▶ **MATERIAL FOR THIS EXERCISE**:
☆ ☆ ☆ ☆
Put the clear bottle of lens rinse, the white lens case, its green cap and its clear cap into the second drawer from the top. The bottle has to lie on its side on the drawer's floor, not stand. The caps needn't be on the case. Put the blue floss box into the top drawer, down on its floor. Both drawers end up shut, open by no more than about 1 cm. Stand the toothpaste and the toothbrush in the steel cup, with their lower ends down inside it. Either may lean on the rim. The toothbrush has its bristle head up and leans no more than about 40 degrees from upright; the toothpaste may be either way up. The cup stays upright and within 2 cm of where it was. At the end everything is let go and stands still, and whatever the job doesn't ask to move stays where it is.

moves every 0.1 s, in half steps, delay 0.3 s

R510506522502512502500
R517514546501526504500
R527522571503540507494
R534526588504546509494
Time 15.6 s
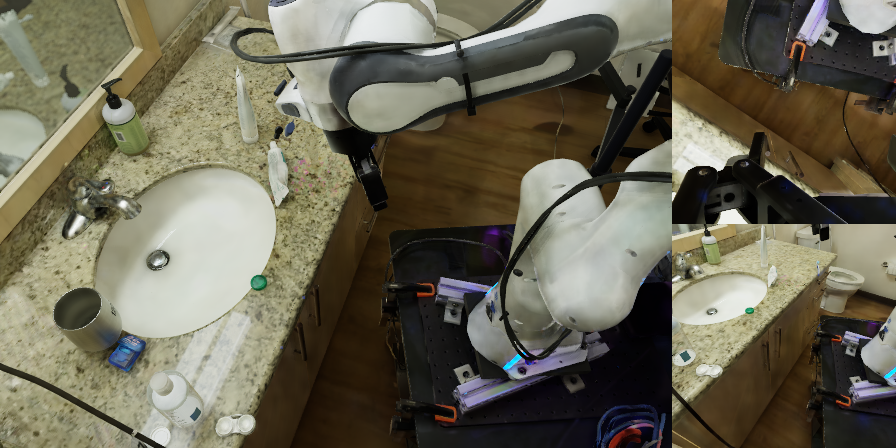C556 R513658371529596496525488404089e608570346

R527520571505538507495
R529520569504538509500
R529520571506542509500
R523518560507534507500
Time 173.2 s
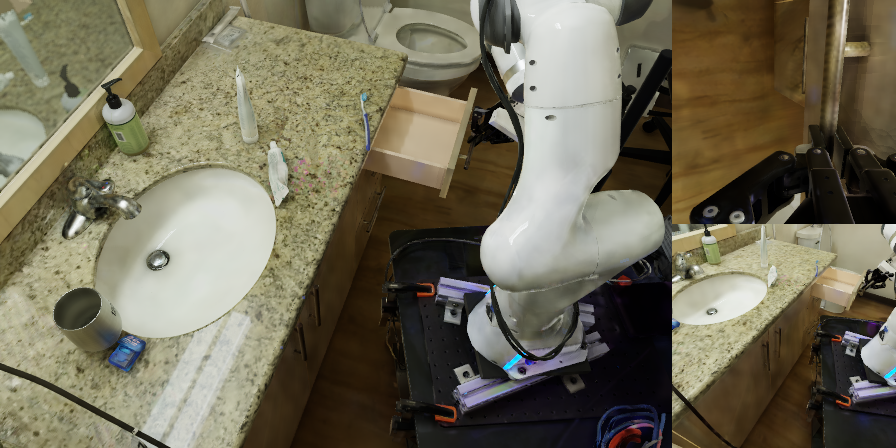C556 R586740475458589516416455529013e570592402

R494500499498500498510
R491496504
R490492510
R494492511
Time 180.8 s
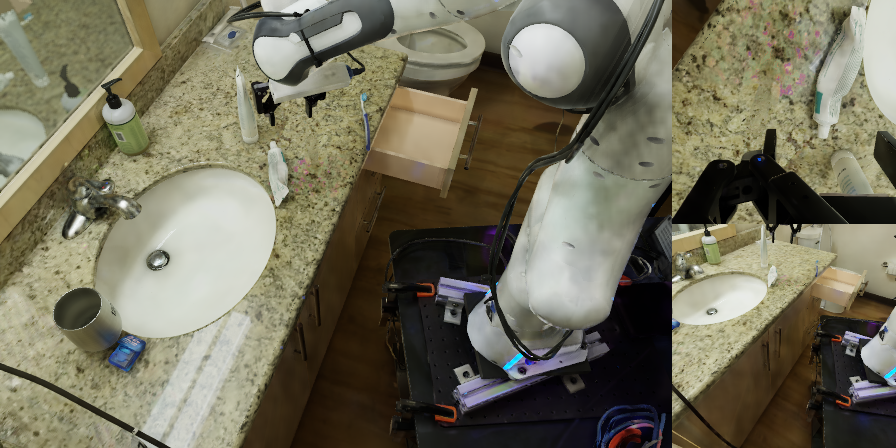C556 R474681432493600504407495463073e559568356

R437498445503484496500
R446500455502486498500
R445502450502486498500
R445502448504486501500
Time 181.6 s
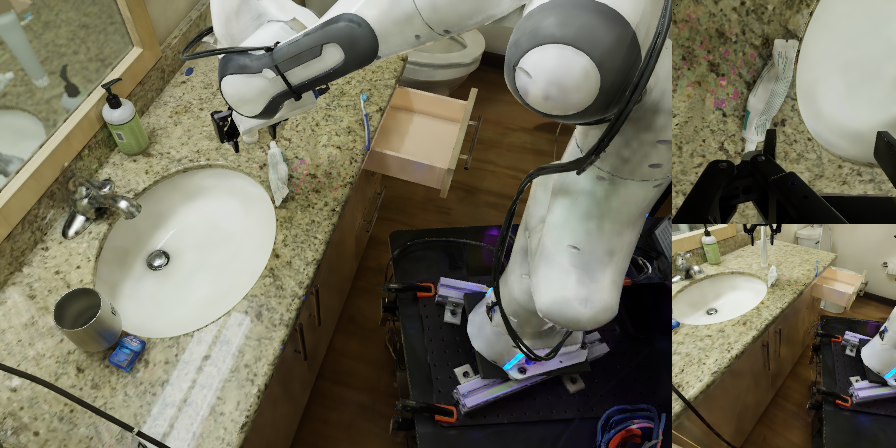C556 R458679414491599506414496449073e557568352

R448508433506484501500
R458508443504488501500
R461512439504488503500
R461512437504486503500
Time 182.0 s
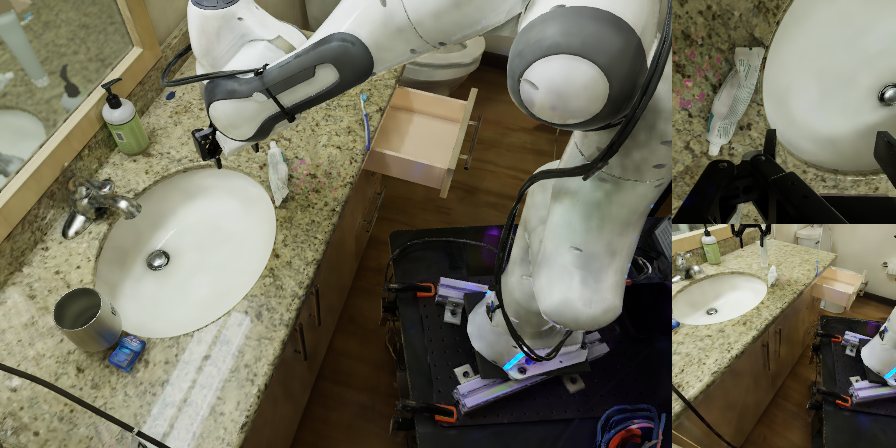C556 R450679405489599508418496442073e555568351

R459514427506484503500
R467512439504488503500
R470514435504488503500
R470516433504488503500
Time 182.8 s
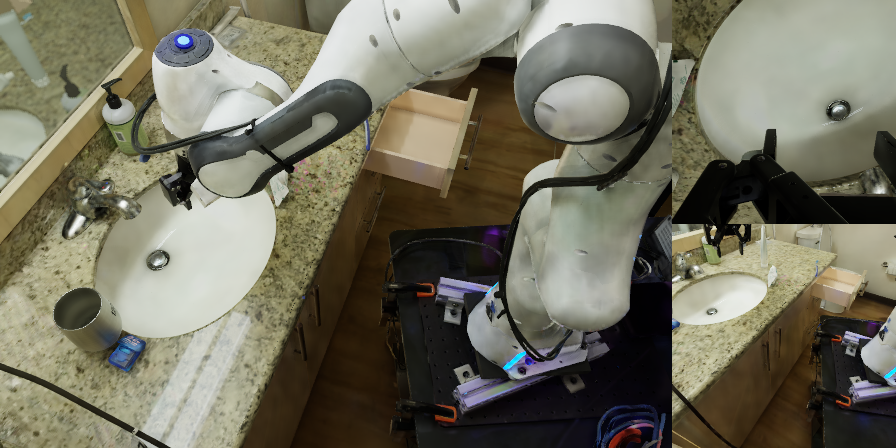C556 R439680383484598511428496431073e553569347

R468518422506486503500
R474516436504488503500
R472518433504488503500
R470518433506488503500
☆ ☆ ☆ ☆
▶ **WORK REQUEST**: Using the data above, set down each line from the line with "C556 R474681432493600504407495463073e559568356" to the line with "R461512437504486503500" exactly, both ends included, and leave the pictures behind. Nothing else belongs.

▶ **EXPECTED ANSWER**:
C556 R474681432493600504407495463073e559568356

R437498445503484496500
R446500455502486498500
R445502450502486498500
R445502448504486501500
Time 181.6 s
C556 R458679414491599506414496449073e557568352

R448508433506484501500
R458508443504488501500
R461512439504488503500
R461512437504486503500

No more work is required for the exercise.